それにもかかわらず、ボージャックだけは頑なに変わろうとしない。自分の過去と欠落から逃げるために悪行を繰り返し、他人だけなく自分にも新たなトラウマを植え付け続ける。
しかし、年齢を重ねていながら懲りずに愚行を続けるボージャックを見ていると恐ろしい事実に気がつく。そもそも『ボージャック・ホースマン』は、彼の悪行から生まれるドタバタを中心に据えた物語だ。つまり、ボージャックが「いい人」になった時点で、物語は終わる。つまり、このアニメが続く以上ボージャック自身が「いい人」になることがないのである。
主人公の愚かなドタバタが笑いを誘うコメディアニメでありながらも、作中の時間は繰り返されず進み続ける。だからこそ『ボージャック・ホースマン』は、笑いと同時に「変われないことへの絶望」を生み出すのである。
しかし5シーズン全60話にわたって「いい人」になることを求めてきたボージャックの物語も、2019年10月に配信が始まったシーズン6と来年1月に配信される最終シーズンで終わりを迎える。

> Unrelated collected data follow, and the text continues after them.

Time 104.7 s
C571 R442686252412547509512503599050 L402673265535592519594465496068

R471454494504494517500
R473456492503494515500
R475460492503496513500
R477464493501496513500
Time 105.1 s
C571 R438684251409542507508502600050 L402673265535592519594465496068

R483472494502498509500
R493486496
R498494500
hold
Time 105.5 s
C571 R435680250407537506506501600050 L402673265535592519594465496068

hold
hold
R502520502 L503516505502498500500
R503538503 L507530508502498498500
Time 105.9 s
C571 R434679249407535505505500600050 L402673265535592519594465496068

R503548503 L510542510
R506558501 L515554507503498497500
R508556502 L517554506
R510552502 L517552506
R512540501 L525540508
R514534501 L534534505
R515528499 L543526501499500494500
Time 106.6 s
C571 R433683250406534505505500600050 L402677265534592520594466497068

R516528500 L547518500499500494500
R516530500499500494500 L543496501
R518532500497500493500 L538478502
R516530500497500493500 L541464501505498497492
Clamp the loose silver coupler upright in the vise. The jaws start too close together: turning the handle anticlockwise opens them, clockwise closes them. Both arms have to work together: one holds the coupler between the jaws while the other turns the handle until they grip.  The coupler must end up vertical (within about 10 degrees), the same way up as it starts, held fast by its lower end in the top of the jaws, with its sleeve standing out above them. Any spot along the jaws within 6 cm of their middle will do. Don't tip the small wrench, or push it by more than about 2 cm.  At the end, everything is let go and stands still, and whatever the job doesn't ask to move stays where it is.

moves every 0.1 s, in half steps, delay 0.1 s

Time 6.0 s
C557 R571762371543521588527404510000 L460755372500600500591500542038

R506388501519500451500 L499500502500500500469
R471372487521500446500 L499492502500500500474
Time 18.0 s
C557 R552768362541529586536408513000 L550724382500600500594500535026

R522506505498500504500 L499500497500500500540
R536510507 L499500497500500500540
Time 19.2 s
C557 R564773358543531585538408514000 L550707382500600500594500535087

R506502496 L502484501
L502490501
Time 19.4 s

めくるめく時間の中で、「変わらないことの絶望」を描き続けたこの作品が終わるとき、最後に何が提示されるのだろうか。
【追記 2020 3/23】
『ボージャック・ホースマン』は2020年の1月31日を持って完結した。そのことは別のエントリで書いたのでぜひ。
それとは別に、グーグルの検索でこの記事が上位にくるようになったので、わかりやすく加筆修正を加えました。前の文章はだいぶひどかったのですが、毎週読んでくださる方がいらっしゃってありがたかったです。
【第32週のテーマは目眩く(めくるめく)でした】
(ボブ)
<今日の一曲>
「DAN DAN」THE YELLOW MONKEY
結成30周年を迎えたこのバンドは、かつてのロックスターぶりを成熟させ円熟を続けていく。立ちながら激しいパフォーマンスをする吉井和哉が座って歌っているのも、かっこいい。